Terremoto, Abruzzo, G8/ Dubbi e perplessità sui rischi e sui costi

Pubblicato il 26 aprile 2009 0:11 | Ultimo aggiornamento: 26 aprile 2009 0:13

Poche le voci dissonanti nel coro italiano di entusiatica adesione all’idea di tenere il G8 all’Aquila terremotata. Idea brillante, geniale quasi, ma foriera di complicazioni e guai. Una è quella espressa da Massimo D’Alema, del Pd: “Non so se il G8 all’Aquila sarà più un problema o un aiuto per l’Abruzzo”.

“Ho l’impressione – ha aggiunto – che in Abruzzo servano più stufette nelle tende che non il G8. Non so  se porterà più benefici o problemi, vista la complessità degli spostamenti, il tipo di ospiti e la presenza delle forze dell’ordine”. D’Alema un po’ ne capisce, visto che è stato per anni presidente del consiglio e ministro degli Esteri.

Basta pensare al presidente degli Stati Uniuti, che si muove come in un film, con mille persone al seguito. L’ultimo dei problemi del Secret service americano sono i no global e i black block, i quali si muoveranno di certo più agevolmente tra i monti dell’Abruzzo che non sulle acque della Sardegna, ma tutti i tipi di terroristi che infestano il mondo e che possono giocare al tiro al piccione con gli elicotteri che porteranno i potenti della terra da Roma all’Aquila, essendo l’alternativa un viaggio in auto di almeno due ore.

Senza poi calcolare il disagio per gli italiani, con le strade bloccate, e questo interessa solo i romani, e gli aeriporti chiusi per ragioni di sicurezza, per quel tanto di tempo che basterà per gettare nel caos tutti i voli.

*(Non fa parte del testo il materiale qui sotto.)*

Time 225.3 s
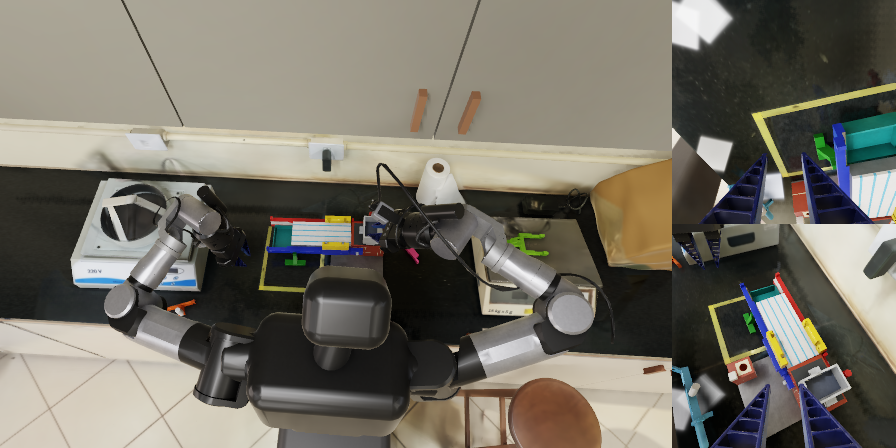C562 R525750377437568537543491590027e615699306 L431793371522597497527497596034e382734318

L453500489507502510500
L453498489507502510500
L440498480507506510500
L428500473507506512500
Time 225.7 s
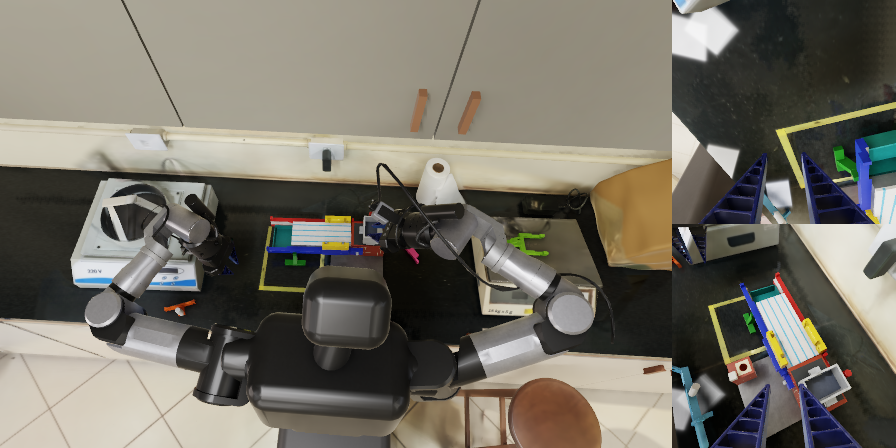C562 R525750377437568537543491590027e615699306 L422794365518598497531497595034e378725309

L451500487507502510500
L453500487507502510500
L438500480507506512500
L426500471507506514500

C’è poi da chiedersi quale sia l’aritmetica di Guido Bertolaso, capo della protezione civile italiana, persona certo competente e abile, ma che in una intervista a Repubblica di sabato 25 aprile ha detto che il G8 in Sardegna sarebbe costata troppo. Certo un risparmio ci sarebbe stato, non tenendo del tutto la riunione.  Ma tenerla in Abruzzo, desta perplessità: si pensi al gusto un po’ macabro di esporre allo sguardo di migliaia di stranieri la miseria dei nostri terremotati. A meno che non si voglia realizzare una piccola disneyland della ricostruzione, condannando poi alla deportazione con l’ex magnate russo Kodorkhosky e grazie ai buoni uffici dell’amico Volodia (Putin) chiunque (e non solo Santoro) si azzardi a parlare dei disagi delle tendopoli.